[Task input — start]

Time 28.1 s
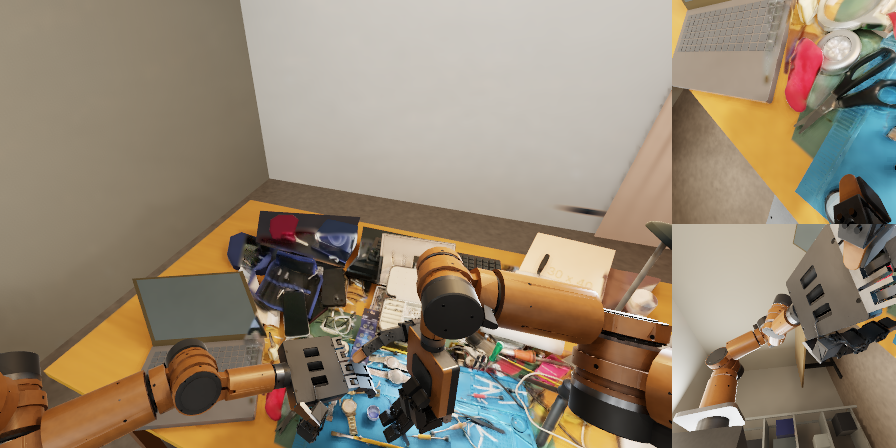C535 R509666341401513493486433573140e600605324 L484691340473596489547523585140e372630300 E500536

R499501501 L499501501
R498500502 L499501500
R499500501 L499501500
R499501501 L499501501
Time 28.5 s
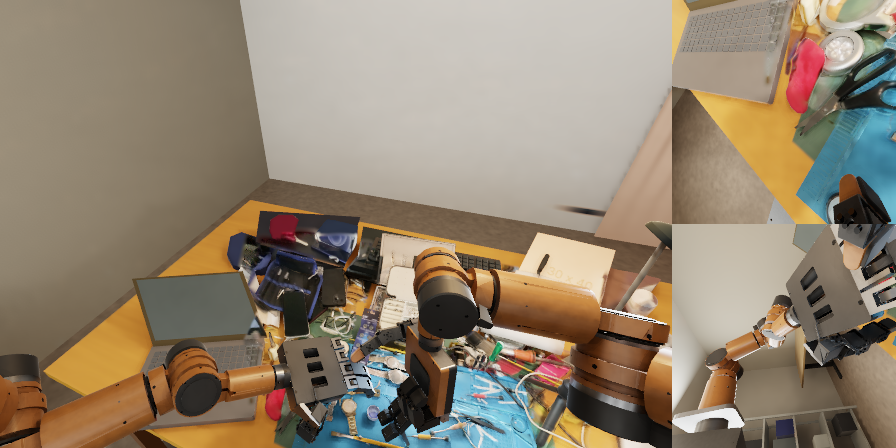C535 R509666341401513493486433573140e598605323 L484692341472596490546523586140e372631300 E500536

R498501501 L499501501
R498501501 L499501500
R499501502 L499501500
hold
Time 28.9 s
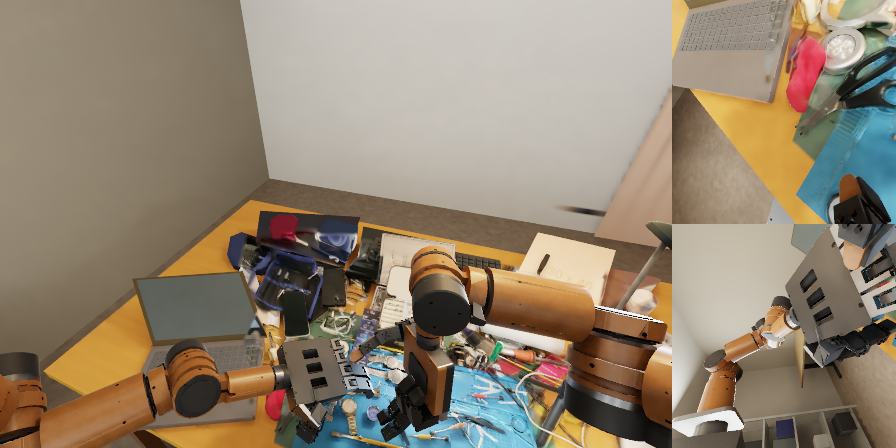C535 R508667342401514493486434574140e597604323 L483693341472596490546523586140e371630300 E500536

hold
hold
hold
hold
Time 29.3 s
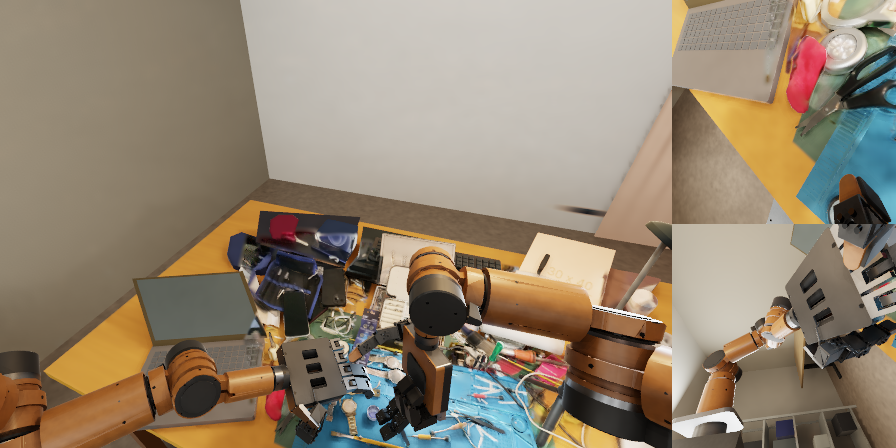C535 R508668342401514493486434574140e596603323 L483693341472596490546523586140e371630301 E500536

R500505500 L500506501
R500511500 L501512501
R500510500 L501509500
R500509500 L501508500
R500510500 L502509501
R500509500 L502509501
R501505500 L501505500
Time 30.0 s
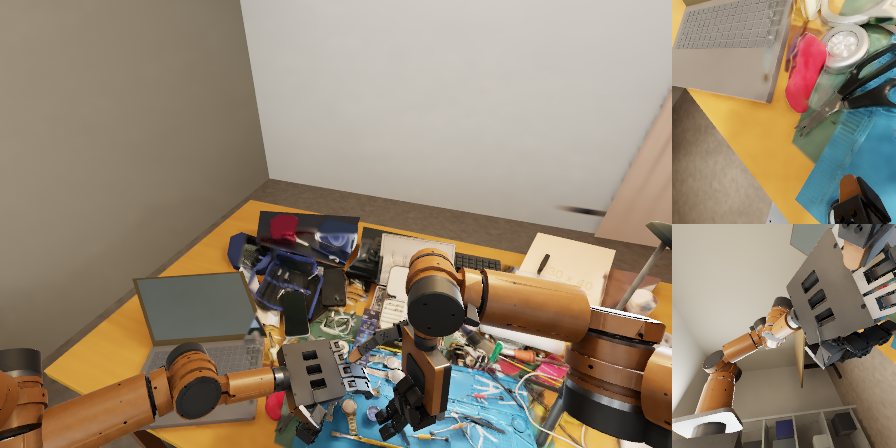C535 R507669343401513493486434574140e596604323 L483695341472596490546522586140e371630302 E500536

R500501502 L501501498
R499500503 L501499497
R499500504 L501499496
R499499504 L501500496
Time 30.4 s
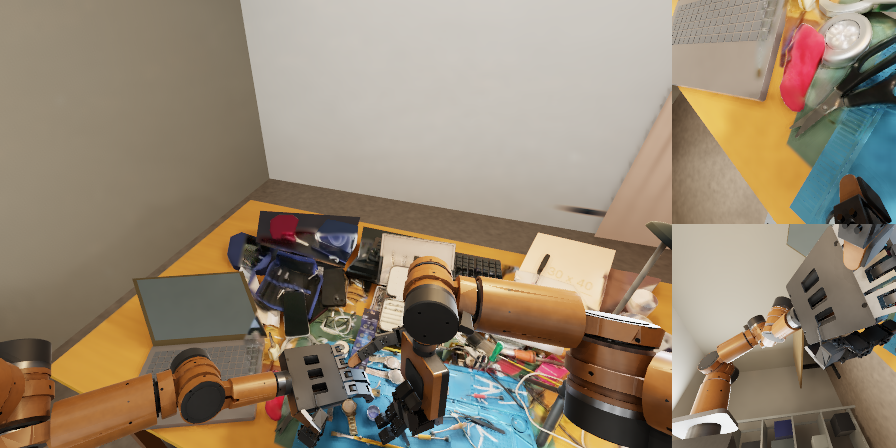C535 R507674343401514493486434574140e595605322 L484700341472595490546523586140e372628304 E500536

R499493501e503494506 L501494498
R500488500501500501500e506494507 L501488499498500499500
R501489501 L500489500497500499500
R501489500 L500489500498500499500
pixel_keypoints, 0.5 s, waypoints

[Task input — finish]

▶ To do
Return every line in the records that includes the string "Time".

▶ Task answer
Time 28.1 s
Time 28.5 s
Time 28.9 s
Time 29.3 s
Time 30.0 s
Time 30.4 s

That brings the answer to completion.